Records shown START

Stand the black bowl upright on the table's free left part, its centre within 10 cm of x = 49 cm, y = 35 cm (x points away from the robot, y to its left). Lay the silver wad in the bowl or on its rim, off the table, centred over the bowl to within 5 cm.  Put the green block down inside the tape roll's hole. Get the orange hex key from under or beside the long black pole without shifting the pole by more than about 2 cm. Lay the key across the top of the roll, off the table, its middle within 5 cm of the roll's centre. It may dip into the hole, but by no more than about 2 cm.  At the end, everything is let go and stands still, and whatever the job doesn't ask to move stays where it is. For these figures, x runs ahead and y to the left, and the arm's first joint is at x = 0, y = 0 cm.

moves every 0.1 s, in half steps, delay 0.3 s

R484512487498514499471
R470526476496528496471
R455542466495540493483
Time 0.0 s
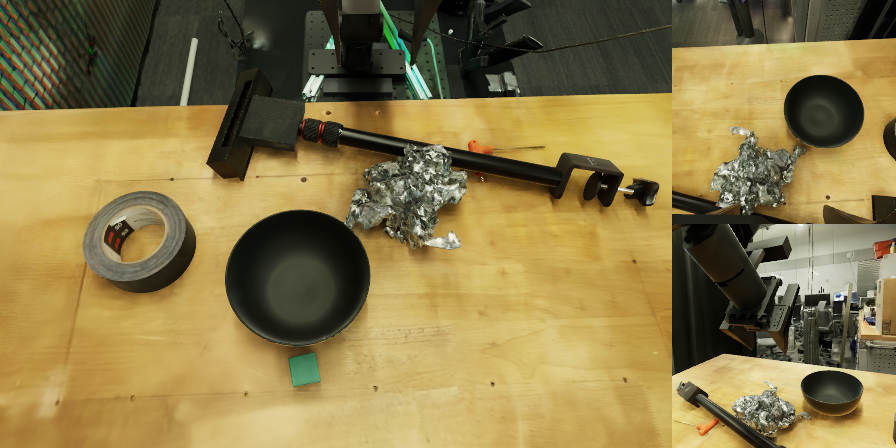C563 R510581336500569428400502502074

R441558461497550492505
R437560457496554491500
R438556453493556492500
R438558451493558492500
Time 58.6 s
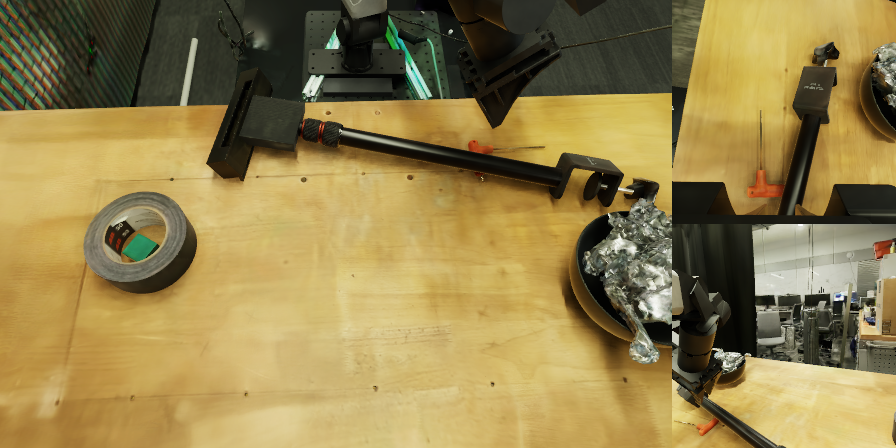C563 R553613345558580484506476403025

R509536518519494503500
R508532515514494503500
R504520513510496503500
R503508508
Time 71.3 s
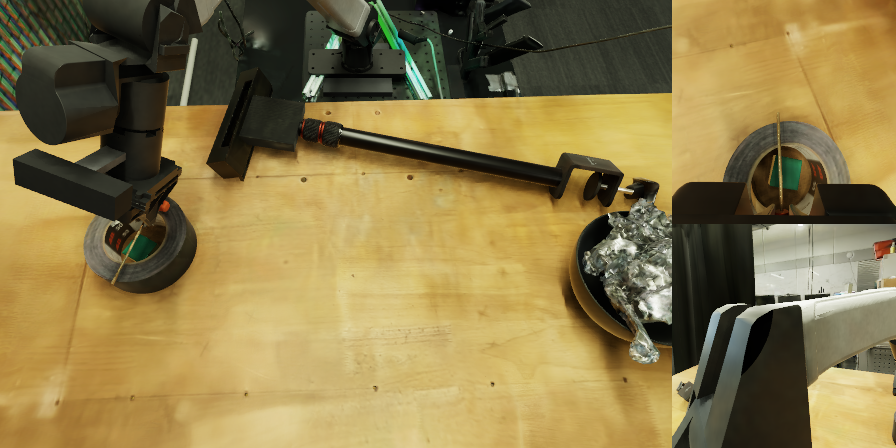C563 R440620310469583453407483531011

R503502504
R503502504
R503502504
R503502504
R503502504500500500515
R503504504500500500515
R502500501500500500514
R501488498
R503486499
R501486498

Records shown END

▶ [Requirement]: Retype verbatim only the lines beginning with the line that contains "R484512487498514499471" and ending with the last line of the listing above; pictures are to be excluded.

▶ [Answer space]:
R484512487498514499471
R470526476496528496471
R455542466495540493483
Time 0.0 s
C563 R510581336500569428400502502074

R441558461497550492505
R437560457496554491500
R438556453493556492500
R438558451493558492500
Time 58.6 s
C563 R553613345558580484506476403025

R509536518519494503500
R508532515514494503500
R504520513510496503500
R503508508
Time 71.3 s
C563 R440620310469583453407483531011

R503502504
R503502504
R503502504
R503502504
R503502504500500500515
R503504504500500500515
R502500501500500500514
R501488498
R503486499
R501486498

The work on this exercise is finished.